Bupati Batubara Ditokohi, Ternyata 17 Mesin Dinamo Kilang Padi Rp1,3 Miliar Hilang Dimaling

Sebarkan:

Bupati Batubara Ir. H. Zahir, MAP, prihatin melihat kondisi kilang padi, Kamis 17 Februari 2022 lalu. (foto/ist)
BATUBARA - Kilang penggilingan padi Gapoktan Tunas Muda, di Desa Air Hitam, Kecamatan Limapuluh Pesisir, Kabupaten Batubara, senilai Rp1,3 miliar, terbengkalai. 

Mirisnya, bantuan Dinas Pertanian (Distan) Pemkab Batubara tahun 2020 tersebut, terancam menjadi besi tua.

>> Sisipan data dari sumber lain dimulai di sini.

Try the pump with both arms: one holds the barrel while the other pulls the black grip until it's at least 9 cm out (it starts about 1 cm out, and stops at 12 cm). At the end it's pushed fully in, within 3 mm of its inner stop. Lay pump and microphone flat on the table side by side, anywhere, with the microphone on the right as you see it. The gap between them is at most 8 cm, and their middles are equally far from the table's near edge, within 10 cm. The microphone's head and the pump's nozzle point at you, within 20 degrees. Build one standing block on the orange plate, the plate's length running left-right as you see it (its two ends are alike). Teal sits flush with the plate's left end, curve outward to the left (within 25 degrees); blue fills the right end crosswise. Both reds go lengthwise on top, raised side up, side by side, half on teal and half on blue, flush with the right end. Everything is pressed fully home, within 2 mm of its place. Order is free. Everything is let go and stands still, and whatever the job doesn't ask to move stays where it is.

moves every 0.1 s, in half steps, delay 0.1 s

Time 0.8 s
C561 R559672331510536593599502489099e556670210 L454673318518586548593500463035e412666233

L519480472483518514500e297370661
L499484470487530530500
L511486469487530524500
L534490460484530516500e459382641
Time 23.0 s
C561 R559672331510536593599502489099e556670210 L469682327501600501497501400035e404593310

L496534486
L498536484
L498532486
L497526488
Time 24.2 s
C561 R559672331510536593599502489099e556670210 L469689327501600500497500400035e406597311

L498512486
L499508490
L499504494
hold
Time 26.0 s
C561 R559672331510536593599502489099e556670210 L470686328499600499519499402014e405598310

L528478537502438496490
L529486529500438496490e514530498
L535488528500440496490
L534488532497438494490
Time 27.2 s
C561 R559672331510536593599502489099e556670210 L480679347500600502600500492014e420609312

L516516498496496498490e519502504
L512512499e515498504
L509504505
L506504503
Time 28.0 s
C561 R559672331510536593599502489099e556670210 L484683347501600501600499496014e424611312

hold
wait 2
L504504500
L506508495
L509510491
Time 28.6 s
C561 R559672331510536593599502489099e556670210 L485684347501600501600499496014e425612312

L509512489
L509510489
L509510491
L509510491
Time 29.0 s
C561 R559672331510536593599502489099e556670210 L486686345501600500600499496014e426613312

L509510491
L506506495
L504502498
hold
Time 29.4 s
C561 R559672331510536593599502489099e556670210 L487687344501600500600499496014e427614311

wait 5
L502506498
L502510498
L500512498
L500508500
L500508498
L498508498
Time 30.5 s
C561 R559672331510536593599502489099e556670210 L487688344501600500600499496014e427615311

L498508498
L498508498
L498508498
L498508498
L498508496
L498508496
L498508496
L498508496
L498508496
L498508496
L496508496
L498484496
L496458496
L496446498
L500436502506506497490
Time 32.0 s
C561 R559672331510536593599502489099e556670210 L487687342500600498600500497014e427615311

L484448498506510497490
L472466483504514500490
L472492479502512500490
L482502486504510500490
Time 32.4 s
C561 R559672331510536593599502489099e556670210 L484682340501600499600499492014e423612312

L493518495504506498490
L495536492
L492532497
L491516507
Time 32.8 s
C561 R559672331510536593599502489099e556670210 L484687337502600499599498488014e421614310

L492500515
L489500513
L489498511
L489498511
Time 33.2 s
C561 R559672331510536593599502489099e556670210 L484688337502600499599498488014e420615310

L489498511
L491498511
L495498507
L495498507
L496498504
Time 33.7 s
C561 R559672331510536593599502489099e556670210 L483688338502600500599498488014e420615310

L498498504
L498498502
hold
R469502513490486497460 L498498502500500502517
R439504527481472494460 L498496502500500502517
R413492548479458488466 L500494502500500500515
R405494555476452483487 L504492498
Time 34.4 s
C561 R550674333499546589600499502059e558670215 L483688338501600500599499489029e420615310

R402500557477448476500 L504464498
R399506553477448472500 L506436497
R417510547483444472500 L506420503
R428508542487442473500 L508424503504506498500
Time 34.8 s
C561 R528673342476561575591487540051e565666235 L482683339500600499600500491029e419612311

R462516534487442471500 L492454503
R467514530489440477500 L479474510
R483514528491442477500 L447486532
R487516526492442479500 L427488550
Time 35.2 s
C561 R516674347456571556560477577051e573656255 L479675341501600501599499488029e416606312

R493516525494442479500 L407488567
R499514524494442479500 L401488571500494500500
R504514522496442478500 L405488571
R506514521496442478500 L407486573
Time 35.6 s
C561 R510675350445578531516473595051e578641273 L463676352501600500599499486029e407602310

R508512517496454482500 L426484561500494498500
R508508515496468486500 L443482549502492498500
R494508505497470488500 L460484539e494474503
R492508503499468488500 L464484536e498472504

Pasalnya, 17 dinamo mesin penggerak hilang diembat maling.

Sebagaimana diketahui, mesin penggiling padi modern merupakan bantuan Distan Batubara senilai Rp1,3 miliar ini sejak diserahkan hanya beberapa kali digunakan, selebihnya "terduduk", sebab tidak sesuai dengan spesifikasi.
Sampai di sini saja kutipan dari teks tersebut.